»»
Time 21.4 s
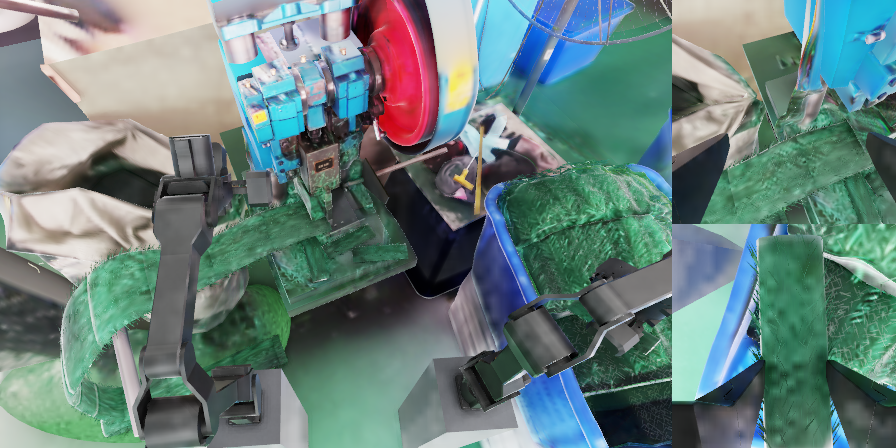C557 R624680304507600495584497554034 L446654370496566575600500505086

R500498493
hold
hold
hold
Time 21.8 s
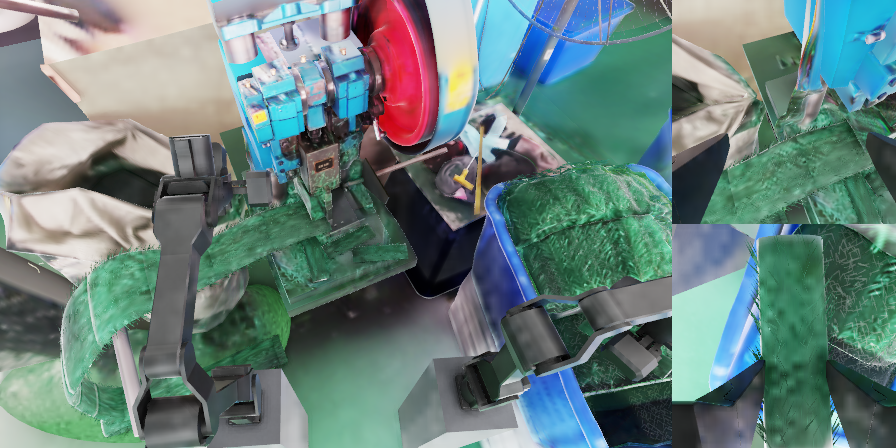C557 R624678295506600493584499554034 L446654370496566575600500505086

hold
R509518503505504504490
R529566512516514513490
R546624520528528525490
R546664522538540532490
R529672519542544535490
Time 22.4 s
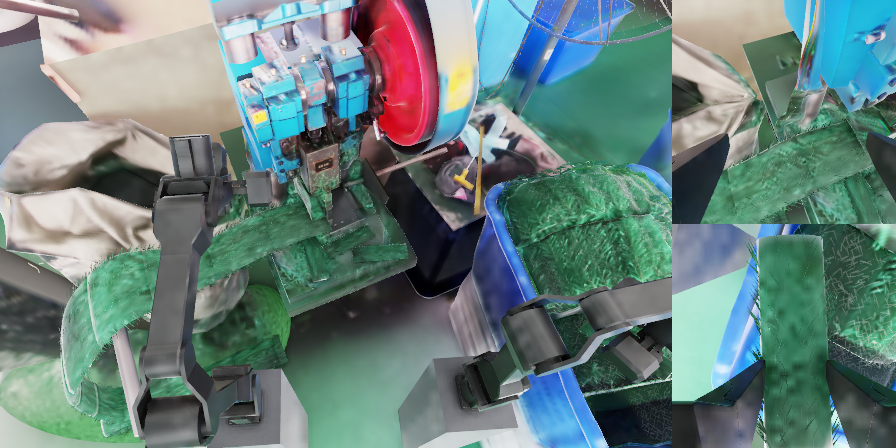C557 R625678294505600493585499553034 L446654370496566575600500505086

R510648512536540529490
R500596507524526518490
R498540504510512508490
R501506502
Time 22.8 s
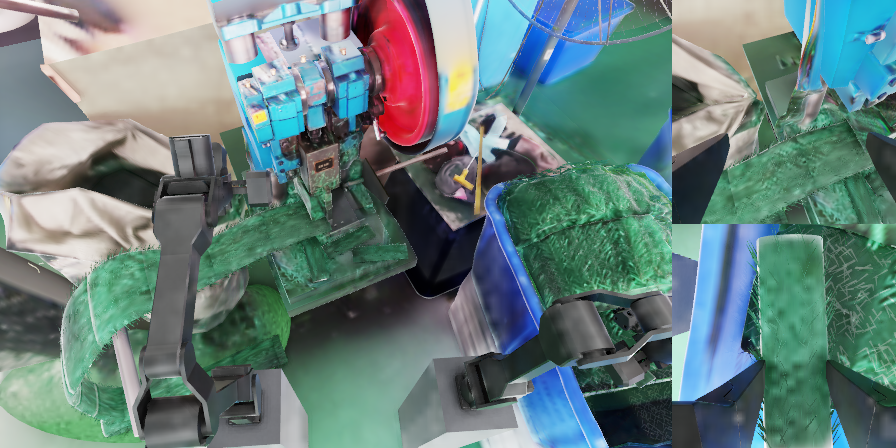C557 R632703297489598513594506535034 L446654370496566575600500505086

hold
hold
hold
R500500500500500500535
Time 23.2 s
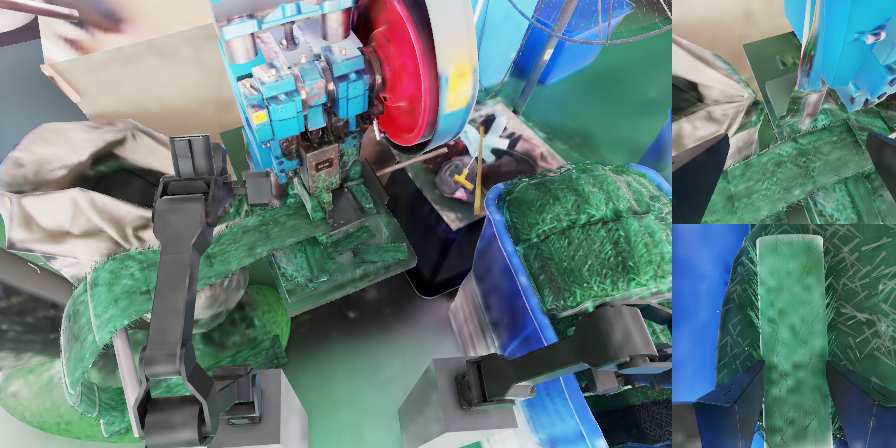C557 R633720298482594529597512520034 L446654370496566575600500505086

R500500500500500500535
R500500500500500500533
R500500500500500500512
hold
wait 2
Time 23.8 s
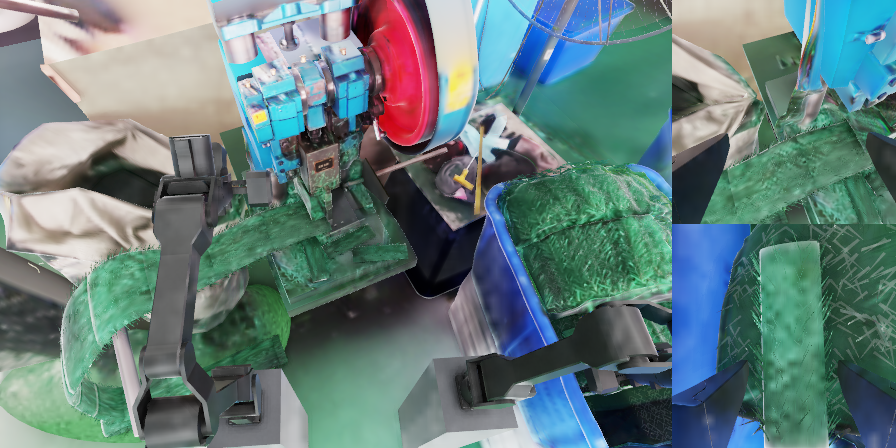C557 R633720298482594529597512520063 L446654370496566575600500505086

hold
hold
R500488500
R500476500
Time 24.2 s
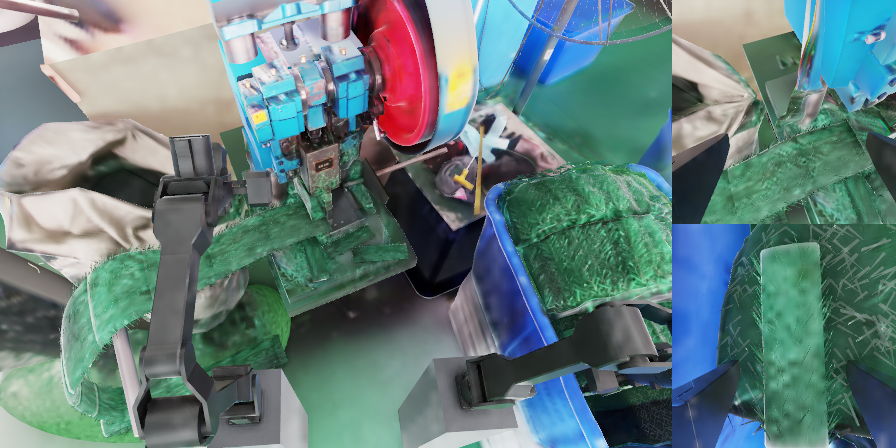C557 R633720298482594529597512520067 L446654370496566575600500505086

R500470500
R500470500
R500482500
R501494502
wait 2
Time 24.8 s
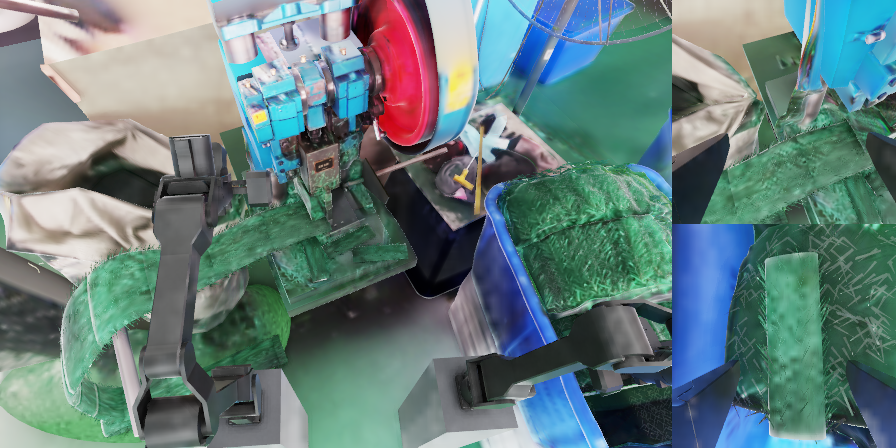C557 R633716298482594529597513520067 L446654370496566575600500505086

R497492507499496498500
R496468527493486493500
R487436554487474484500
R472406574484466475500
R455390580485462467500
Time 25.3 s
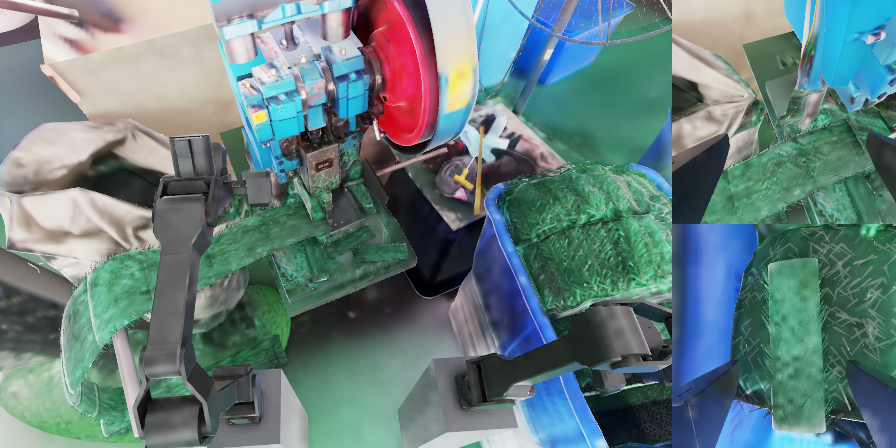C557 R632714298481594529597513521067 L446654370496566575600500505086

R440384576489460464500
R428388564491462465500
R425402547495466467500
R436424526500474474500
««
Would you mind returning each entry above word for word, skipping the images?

Time 21.4 s
C557 R624680304507600495584497554034 L446654370496566575600500505086

R500498493
hold
hold
hold
Time 21.8 s
C557 R624678295506600493584499554034 L446654370496566575600500505086

hold
R509518503505504504490
R529566512516514513490
R546624520528528525490
R546664522538540532490
R529672519542544535490
Time 22.4 s
C557 R625678294505600493585499553034 L446654370496566575600500505086

R510648512536540529490
R500596507524526518490
R498540504510512508490
R501506502
Time 22.8 s
C557 R632703297489598513594506535034 L446654370496566575600500505086

hold
hold
hold
R500500500500500500535
Time 23.2 s
C557 R633720298482594529597512520034 L446654370496566575600500505086

R500500500500500500535
R500500500500500500533
R500500500500500500512
hold
wait 2
Time 23.8 s
C557 R633720298482594529597512520063 L446654370496566575600500505086

hold
hold
R500488500
R500476500
Time 24.2 s
C557 R633720298482594529597512520067 L446654370496566575600500505086

R500470500
R500470500
R500482500
R501494502
wait 2
Time 24.8 s
C557 R633716298482594529597513520067 L446654370496566575600500505086

R497492507499496498500
R496468527493486493500
R487436554487474484500
R472406574484466475500
R455390580485462467500
Time 25.3 s
C557 R632714298481594529597513521067 L446654370496566575600500505086

R440384576489460464500
R428388564491462465500
R425402547495466467500
R436424526500474474500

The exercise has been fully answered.